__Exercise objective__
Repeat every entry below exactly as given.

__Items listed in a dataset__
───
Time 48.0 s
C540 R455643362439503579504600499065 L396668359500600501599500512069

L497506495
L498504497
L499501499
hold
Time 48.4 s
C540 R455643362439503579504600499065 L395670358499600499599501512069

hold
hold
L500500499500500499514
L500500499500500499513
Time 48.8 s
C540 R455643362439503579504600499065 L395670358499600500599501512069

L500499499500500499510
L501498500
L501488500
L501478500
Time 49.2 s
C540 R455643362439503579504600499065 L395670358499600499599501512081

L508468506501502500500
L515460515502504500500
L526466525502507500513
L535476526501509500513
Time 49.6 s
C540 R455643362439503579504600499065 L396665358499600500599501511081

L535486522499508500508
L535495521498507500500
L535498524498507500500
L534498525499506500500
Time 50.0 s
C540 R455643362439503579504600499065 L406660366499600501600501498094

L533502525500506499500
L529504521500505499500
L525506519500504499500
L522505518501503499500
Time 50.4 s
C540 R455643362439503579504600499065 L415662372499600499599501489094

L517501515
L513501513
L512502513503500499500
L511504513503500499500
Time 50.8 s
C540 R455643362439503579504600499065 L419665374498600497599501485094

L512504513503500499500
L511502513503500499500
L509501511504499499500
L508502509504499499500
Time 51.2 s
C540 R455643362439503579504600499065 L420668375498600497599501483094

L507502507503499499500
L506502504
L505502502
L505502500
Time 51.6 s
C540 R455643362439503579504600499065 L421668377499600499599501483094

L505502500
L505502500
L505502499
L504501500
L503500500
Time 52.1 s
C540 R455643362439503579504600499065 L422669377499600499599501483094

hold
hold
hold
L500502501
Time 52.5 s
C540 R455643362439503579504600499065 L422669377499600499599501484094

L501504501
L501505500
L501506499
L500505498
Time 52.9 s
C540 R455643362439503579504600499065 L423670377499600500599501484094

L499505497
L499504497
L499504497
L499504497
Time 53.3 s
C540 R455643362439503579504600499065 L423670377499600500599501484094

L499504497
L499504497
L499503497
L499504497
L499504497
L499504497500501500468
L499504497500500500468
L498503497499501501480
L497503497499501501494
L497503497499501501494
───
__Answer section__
Time 48.0 s
C540 R455643362439503579504600499065 L396668359500600501599500512069

L497506495
L498504497
L499501499
hold
Time 48.4 s
C540 R455643362439503579504600499065 L395670358499600499599501512069

hold
hold
L500500499500500499514
L500500499500500499513
Time 48.8 s
C540 R455643362439503579504600499065 L395670358499600500599501512069

L500499499500500499510
L501498500
L501488500
L501478500
Time 49.2 s
C540 R455643362439503579504600499065 L395670358499600499599501512081

L508468506501502500500
L515460515502504500500
L526466525502507500513
L535476526501509500513
Time 49.6 s
C540 R455643362439503579504600499065 L396665358499600500599501511081

L535486522499508500508
L535495521498507500500
L535498524498507500500
L534498525499506500500
Time 50.0 s
C540 R455643362439503579504600499065 L406660366499600501600501498094

L533502525500506499500
L529504521500505499500
L525506519500504499500
L522505518501503499500
Time 50.4 s
C540 R455643362439503579504600499065 L415662372499600499599501489094

L517501515
L513501513
L512502513503500499500
L511504513503500499500
Time 50.8 s
C540 R455643362439503579504600499065 L419665374498600497599501485094

L512504513503500499500
L511502513503500499500
L509501511504499499500
L508502509504499499500
Time 51.2 s
C540 R455643362439503579504600499065 L420668375498600497599501483094

L507502507503499499500
L506502504
L505502502
L505502500
Time 51.6 s
C540 R455643362439503579504600499065 L421668377499600499599501483094

L505502500
L505502500
L505502499
L504501500
L503500500
Time 52.1 s
C540 R455643362439503579504600499065 L422669377499600499599501483094

hold
hold
hold
L500502501
Time 52.5 s
C540 R455643362439503579504600499065 L422669377499600499599501484094

L501504501
L501505500
L501506499
L500505498
Time 52.9 s
C540 R455643362439503579504600499065 L423670377499600500599501484094

L499505497
L499504497
L499504497
L499504497
Time 53.3 s
C540 R455643362439503579504600499065 L423670377499600500599501484094

L499504497
L499504497
L499503497
L499504497
L499504497
L499504497500501500468
L499504497500500500468
L498503497499501501480
L497503497499501501494
L497503497499501501494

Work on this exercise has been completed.